C, Synaptic bouton (sb) terminating on a dendritic spine (sp) as visualized with electron microscopic tomography. A coated pit fused with the bouton membrane is shown in the framed area. Inset: High-power magnification of the active zone (arrowheads) with two ‘docked’ vesicles highlighted in transparent green. Pre: presynaptic; post: postsynaptic. Scale bar 0.25 µm.

Taken together, the structural composition of both the presynaptic terminal and the spine as the main target structure suggests high synaptic efficacy and reliability of synaptic transmission but also in the induction, regulation and termination of short-term plasticity at synaptic boutons in the human brain.
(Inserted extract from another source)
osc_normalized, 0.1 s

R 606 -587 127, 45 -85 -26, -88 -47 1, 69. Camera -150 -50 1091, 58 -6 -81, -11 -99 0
This structural heterogeneity was confirmed by a recent structural/functional investigation about synaptic connections in the human TLN using paired recordings (Seeman et al. 2018). This study demonstrated that synaptic connections in the TLN are indeed highly reliable and strong as indicated by large excitatory postsynaptic potential (EPSP) amplitudes when compared to mouse neocortex, but also show layer-specific differences and in modulating short-term plasticity.

Perspectives

In summary, excitatory synaptic boutons in the brain represent ‘unique entities’ in rodents, non-human primates and even more in humans. Their individual composition with marked structural differences strongly suggest that they are perfectly adapted to the ‘job’ they have to fulfill in different neural networks of the brain in which they are embedded. However, there are still a lot of questions remaining that have to be addressed in the future. For example, and most importantly how and when synapses are generated during the development of the human brain and do they undergo the same selective layer-specific pruning or elimination as shown in experimental animals? How and when do they undergo severe structural and functional changes during neurological disorders like schizophrenia, autism and neurodegenerative diseases like Morbus Alzheimer and Morbus Parkinson? How age-, strain-, sex, left/right-, and subregion-specific differences would influence their structural composition? How the three functionally defined pools of synaptic vesicles become differentially recruited during high-frequency brain activity, during different biological rhythms or behavior still remains rather unclear. At the molecular level, how are the numerous pre- and postsynaptic proteins, neurotransmitters and their subunits involved in the induction, maintenance and termination of synaptic transmission and plasticity arranged at the active zone? What is about their density and possible co-localization at individual synaptic complexes? To date we are still far away in our understanding of these fascinating structures.